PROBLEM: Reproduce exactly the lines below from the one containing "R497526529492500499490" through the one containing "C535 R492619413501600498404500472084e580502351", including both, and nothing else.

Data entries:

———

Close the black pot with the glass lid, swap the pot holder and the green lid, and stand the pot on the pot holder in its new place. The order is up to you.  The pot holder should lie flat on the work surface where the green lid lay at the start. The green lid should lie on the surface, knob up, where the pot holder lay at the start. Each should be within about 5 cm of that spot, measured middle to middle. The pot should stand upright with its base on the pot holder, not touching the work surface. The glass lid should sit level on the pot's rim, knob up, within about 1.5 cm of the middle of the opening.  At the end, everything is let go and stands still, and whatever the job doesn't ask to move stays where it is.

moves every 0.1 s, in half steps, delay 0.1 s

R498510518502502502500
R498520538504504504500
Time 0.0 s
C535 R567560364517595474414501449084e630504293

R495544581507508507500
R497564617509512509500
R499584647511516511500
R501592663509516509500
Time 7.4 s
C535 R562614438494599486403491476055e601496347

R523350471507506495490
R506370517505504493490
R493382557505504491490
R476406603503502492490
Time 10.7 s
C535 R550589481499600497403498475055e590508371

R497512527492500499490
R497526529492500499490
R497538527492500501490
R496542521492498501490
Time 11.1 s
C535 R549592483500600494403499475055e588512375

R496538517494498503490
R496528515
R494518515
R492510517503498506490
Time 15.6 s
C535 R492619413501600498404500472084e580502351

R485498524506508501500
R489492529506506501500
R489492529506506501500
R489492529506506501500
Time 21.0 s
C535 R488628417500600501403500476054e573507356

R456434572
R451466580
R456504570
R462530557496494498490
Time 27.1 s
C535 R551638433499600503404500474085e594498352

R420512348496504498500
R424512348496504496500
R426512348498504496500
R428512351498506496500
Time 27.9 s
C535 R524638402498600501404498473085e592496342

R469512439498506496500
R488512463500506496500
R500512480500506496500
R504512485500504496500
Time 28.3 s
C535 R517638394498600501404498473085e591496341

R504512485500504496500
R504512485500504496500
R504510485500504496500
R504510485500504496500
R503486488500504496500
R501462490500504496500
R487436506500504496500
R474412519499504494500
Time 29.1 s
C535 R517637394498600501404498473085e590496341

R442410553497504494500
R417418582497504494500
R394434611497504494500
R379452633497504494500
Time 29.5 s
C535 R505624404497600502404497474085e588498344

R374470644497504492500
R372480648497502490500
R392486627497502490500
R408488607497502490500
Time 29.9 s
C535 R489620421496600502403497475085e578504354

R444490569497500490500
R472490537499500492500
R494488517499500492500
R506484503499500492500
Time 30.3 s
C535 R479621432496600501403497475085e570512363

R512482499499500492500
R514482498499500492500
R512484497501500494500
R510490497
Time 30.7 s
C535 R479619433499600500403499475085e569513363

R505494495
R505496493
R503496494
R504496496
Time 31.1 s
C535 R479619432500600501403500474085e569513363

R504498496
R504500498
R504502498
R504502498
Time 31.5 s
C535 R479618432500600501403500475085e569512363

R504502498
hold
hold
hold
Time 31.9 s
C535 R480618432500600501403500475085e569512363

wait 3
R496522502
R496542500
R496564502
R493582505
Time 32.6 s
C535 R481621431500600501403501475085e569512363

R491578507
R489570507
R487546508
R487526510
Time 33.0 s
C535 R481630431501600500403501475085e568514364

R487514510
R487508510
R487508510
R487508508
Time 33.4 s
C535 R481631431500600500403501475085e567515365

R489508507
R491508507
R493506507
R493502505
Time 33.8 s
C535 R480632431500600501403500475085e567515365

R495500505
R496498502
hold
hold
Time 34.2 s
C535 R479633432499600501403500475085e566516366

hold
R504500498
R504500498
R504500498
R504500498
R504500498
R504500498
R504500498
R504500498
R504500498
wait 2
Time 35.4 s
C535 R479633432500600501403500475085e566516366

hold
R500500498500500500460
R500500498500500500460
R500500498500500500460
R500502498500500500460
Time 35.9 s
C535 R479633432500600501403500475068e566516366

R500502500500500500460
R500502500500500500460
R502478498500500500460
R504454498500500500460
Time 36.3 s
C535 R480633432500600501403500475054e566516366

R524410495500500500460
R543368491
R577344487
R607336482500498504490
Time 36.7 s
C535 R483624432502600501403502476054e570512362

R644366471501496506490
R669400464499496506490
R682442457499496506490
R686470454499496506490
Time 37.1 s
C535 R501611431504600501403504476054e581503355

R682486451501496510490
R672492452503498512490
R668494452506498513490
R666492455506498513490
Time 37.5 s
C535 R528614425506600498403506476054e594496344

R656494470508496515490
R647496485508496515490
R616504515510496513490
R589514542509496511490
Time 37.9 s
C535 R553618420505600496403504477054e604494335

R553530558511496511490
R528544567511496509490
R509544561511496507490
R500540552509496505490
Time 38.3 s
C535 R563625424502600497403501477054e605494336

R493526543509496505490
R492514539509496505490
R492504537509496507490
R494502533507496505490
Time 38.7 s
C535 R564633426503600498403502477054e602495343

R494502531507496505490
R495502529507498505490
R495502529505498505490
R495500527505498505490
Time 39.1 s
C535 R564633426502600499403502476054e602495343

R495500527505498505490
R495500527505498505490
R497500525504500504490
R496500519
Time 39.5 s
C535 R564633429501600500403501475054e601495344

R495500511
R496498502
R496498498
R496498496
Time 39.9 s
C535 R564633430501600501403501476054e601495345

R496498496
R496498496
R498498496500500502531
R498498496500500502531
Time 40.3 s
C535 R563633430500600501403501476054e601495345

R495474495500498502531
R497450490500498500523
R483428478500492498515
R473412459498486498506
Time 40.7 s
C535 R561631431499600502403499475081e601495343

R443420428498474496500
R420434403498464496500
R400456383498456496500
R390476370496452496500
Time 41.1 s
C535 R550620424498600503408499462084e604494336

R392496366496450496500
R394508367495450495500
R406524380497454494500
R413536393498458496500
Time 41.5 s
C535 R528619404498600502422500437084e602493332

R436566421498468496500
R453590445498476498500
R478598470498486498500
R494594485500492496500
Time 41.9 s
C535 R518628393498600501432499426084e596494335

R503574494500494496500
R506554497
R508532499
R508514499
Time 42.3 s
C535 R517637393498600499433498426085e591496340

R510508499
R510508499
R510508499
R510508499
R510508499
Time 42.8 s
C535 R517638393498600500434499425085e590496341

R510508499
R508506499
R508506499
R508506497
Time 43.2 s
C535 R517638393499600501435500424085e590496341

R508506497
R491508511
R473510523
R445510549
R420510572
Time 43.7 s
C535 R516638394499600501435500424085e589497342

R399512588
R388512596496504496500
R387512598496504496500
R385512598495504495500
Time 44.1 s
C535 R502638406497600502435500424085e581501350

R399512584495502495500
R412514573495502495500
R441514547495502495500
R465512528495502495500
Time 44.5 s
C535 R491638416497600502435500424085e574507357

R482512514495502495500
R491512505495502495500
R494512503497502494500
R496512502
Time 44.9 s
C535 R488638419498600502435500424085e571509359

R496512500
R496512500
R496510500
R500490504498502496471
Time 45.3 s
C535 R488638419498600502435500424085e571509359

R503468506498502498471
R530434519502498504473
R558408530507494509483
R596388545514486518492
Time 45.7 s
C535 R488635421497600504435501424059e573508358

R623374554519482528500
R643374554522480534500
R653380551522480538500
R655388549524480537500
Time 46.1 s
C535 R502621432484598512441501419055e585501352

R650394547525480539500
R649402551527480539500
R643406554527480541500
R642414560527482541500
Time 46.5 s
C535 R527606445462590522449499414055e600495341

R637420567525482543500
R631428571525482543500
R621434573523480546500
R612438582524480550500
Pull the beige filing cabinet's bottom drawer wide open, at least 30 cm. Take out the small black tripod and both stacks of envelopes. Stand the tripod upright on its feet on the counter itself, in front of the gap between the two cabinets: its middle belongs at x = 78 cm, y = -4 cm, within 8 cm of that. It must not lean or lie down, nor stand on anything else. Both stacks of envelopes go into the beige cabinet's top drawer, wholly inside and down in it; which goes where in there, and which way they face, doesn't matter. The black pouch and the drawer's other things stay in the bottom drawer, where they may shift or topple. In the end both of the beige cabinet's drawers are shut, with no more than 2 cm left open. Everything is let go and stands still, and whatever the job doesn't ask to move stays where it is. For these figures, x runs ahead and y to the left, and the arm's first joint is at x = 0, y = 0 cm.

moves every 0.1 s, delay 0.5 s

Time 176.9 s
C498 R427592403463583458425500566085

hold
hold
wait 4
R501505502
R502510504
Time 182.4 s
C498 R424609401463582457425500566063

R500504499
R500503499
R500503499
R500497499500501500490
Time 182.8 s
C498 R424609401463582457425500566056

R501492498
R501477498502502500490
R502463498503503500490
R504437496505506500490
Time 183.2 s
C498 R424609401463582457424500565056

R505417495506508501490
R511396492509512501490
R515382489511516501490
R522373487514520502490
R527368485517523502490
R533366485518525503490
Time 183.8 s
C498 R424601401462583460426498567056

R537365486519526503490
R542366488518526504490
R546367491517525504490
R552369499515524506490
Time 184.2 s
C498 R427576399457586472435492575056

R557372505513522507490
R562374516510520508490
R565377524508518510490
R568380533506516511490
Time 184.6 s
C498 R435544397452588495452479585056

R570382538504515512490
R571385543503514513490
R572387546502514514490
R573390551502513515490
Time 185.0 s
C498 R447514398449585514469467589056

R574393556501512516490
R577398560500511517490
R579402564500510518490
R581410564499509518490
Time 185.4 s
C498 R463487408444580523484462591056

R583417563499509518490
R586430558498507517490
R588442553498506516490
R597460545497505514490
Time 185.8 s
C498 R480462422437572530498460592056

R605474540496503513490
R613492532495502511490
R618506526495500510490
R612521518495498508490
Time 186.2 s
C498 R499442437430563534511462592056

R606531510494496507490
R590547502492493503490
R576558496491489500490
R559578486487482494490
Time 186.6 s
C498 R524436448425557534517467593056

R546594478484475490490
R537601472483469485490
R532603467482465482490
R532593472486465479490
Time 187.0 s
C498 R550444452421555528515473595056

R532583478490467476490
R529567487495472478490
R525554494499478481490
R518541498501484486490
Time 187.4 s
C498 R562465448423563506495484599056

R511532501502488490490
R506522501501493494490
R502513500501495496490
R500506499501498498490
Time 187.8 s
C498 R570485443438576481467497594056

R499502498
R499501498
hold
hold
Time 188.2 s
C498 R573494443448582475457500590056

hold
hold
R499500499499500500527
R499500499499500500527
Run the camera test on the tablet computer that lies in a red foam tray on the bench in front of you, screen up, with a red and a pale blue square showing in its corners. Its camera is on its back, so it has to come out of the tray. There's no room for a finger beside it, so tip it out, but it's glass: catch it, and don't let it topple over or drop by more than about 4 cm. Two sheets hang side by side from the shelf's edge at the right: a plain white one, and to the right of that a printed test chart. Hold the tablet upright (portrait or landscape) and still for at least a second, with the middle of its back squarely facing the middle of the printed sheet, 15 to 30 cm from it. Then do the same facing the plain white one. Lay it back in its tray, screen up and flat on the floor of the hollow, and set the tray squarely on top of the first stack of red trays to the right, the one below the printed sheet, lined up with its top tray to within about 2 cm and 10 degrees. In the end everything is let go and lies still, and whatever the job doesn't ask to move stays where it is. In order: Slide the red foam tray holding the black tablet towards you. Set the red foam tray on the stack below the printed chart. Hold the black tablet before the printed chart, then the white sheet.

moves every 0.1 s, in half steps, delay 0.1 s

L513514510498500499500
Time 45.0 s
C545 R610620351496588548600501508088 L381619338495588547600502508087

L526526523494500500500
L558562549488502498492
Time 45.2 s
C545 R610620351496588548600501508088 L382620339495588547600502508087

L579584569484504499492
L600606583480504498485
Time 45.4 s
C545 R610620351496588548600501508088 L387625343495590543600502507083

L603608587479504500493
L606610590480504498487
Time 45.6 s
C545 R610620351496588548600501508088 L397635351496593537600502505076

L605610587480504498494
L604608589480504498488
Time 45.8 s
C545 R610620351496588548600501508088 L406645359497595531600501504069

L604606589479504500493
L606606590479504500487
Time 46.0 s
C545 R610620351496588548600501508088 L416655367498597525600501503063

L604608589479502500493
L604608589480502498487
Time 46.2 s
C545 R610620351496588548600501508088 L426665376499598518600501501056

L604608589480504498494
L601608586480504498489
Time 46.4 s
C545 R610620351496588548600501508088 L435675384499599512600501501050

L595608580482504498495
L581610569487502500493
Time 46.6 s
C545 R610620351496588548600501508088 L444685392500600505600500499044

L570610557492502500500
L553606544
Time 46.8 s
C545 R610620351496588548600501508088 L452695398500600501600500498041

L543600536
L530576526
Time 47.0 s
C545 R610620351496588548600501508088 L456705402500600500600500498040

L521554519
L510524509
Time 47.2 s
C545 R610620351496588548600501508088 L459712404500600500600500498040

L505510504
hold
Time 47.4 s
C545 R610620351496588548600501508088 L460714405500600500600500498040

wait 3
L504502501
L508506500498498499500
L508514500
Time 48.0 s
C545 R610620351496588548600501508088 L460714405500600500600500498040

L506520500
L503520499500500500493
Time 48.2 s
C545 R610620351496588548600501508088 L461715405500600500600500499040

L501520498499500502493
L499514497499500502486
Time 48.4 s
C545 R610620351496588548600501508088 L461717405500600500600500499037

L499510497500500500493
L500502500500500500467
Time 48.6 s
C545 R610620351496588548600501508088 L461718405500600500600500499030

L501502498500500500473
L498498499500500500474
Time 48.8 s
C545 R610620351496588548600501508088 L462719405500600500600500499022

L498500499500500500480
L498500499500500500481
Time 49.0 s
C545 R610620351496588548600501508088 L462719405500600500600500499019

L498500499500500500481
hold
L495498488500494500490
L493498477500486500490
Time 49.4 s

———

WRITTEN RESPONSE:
R497526529492500499490
R497538527492500501490
R496542521492498501490
Time 11.1 s
C535 R549592483500600494403499475055e588512375

R496538517494498503490
R496528515
R494518515
R492510517503498506490
Time 15.6 s
C535 R492619413501600498404500472084e580502351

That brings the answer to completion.